A coworker who is extremely skeptical of early technology trends told me he found the device indispensable. He described a scenario where couldn’t use his hands but was still able to receive and respond to texts without distraction using just a glance and voice commands or canned responses. I decided to give the little watch a second chance.

Pessimistically, I charged up the watch and waited while it booted. Within a few minutes I was bridged between my phone and the watch. It was pretty dang seamless. Later, I received a hangout message, “Want to meet for lunch?” – I touched the screen, distrustingly slid up the voice input. The canned response “yes” appeared first, nice. Click, send, done. At this point I got it.

That whole process of: Remove phone from pocket » Look at screen » Unlock screen »  Find app / select notification » Read or respond.

… is broken.

The watch fixes it. This was the first time the watch delighted me. Everything that kept the Motoactv from being a game-changer was there in that one simple interaction. A repetitive task that I perform on my phone just was optimized by a noticeable margin.

I feel my wrist vibrate again, open the watch, and then I see the Google Now notification that a package was delivered. Yes, I know what you’re thinking. I also got this notification (redundantly) on my phone. The key point is that the check / dismiss interaction pattern on the watch is much less disruptive than the phone pattern you perform to accomplish the same thing. By the end of the first day I used it, I had become confident with the device. I experimented with sending messages using voice.  It just worked. By this point, I would not give up the device without a fight, I was committed to the cult of the smart watch.

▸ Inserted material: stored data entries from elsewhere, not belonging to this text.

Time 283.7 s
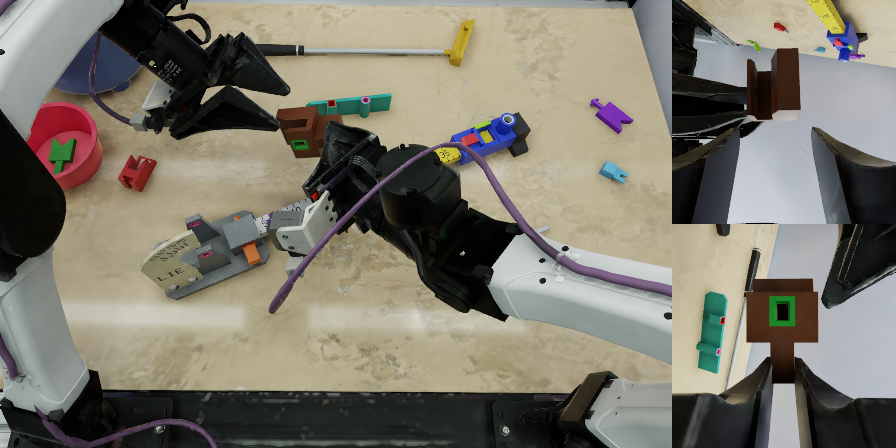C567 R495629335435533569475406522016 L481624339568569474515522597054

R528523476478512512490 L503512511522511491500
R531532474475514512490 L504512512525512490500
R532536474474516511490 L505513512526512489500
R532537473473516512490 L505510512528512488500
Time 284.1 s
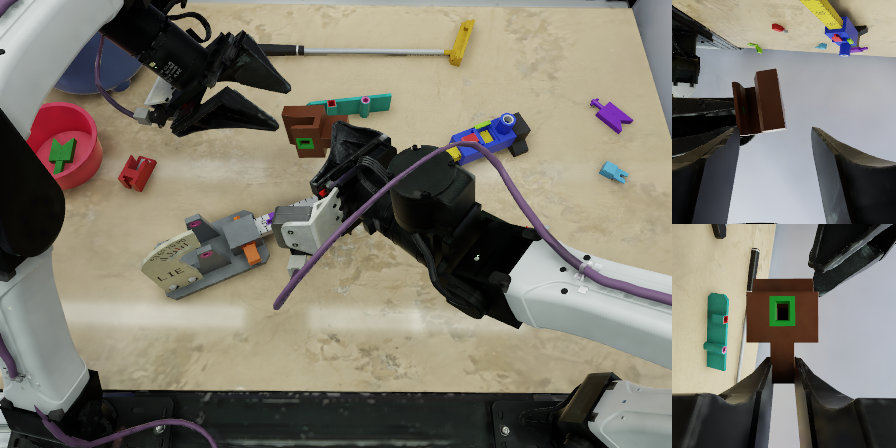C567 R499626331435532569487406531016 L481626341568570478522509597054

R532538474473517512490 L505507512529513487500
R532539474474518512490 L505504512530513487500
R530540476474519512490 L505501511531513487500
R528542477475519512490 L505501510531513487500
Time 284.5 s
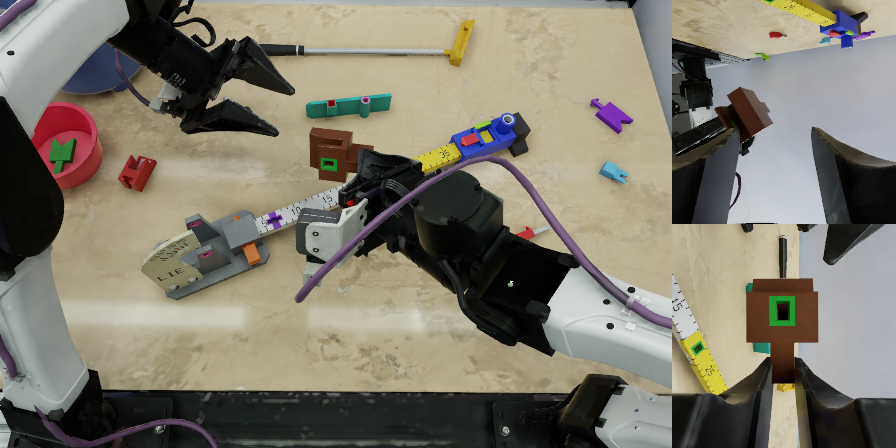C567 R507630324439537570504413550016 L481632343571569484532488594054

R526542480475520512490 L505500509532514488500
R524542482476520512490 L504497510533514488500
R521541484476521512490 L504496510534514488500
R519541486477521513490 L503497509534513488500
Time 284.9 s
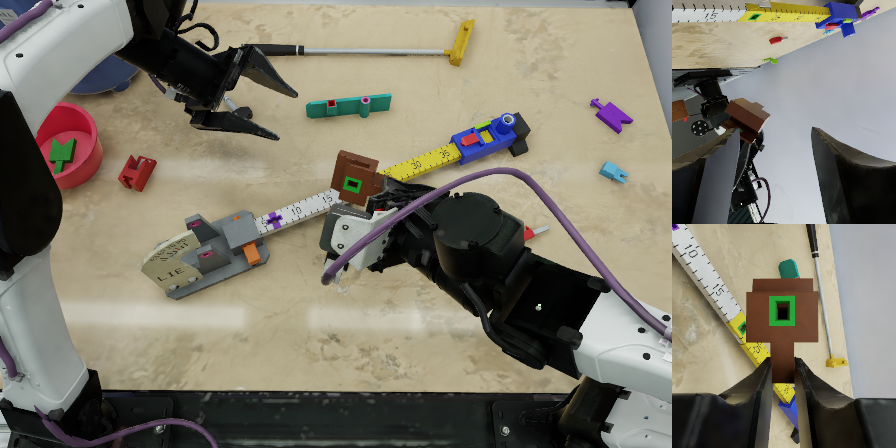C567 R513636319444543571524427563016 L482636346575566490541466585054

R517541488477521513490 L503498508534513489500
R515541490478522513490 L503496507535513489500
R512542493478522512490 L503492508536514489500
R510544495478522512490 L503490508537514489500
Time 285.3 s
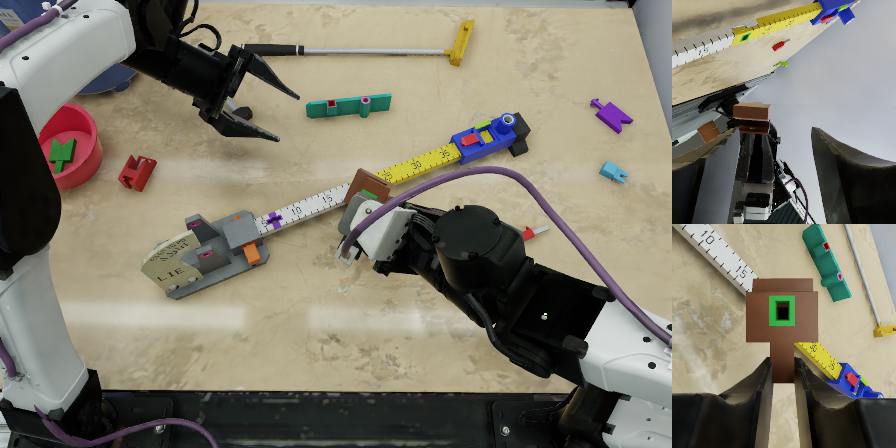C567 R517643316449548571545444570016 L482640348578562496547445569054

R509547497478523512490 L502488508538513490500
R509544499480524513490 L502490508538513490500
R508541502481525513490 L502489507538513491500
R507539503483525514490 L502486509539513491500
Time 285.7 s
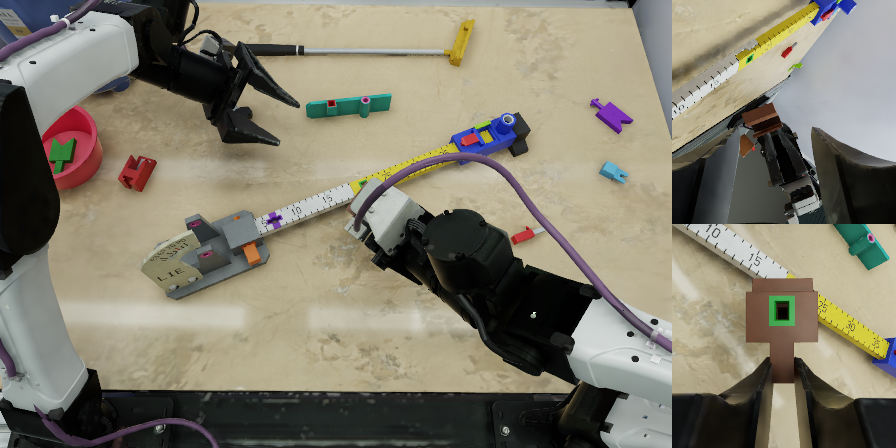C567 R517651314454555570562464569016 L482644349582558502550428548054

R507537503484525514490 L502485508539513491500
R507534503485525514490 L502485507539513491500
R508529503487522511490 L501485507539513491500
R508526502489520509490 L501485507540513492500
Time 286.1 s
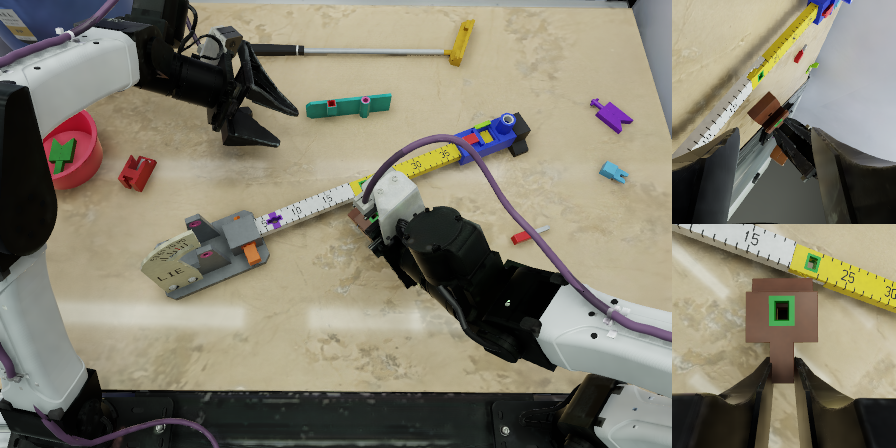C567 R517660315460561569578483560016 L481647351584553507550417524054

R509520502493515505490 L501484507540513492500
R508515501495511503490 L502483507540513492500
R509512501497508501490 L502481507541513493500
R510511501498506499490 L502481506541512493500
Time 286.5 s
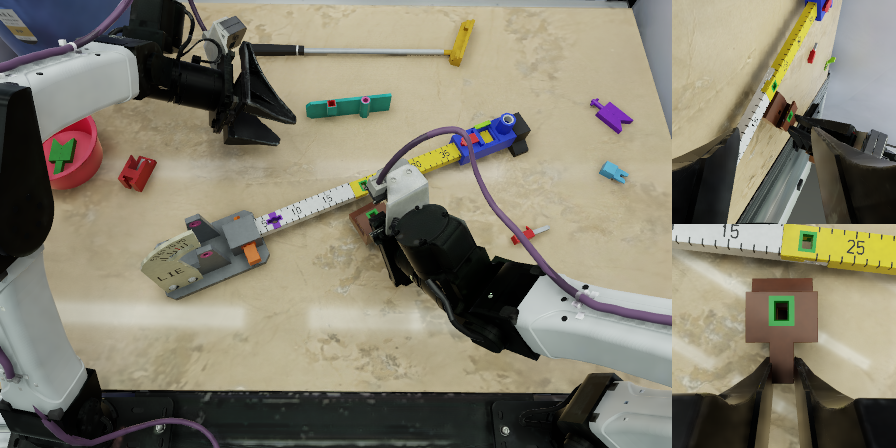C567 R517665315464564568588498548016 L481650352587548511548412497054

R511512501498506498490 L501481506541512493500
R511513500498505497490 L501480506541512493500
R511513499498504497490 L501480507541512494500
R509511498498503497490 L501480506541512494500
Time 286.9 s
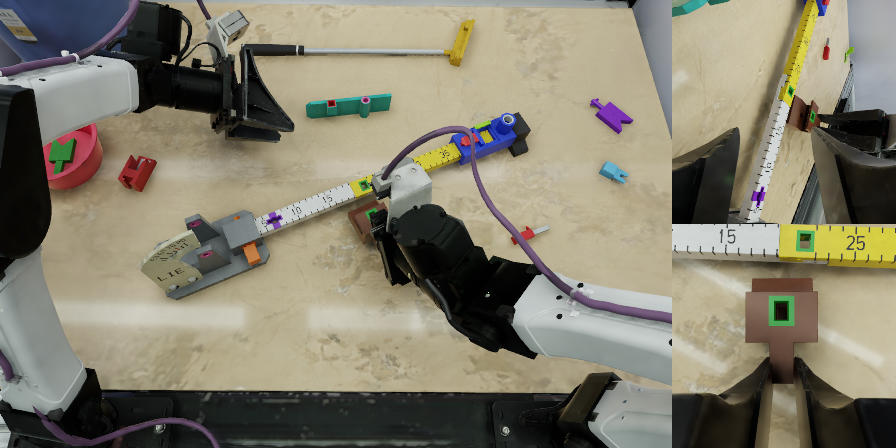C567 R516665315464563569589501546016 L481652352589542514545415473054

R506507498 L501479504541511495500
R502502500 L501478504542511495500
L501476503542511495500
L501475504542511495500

On the end of the second day I had the watch, I returned home from work and tapped my phone to my Moto Stream. After listening to music for a few minutes, a duplicate track showed up in my playlist. I reflexively looked at my watch intending to do something and before I realized I couldn’t, I saw an icon that allowed me to skip tracks with my music. Delighted again, I skipped to the next song and from the watch.  It’s a subtle thing, but having seamless music control from a watch is pretty darn awesome.

Later, I was testing my video of a San Francisco bike ride last weekend on my TV using my ChromeCast. Somewhere along the lines, I wanted to pause and check to see if a task was completed on my computer. I checked my watch to see whether enough time had passed and delightfully, there was a new notification: I could control the ChromeCast from my wrist, no apps or configuration necessary.  This is why the watch, like the ChromeCast, is a game changer. It’s easy to use, works with minimal configuration, and is useful.

Over time, OEMs will create  watches that will be cheaper, have longer battery life, and that will be attractive enough to entice fasionistas. The Moto 360 is pretty svelte, for example:

Trust me, smart watches are here to stay and if you’re reading this there’s a good chance you will inevitably own one and will find it indispensable.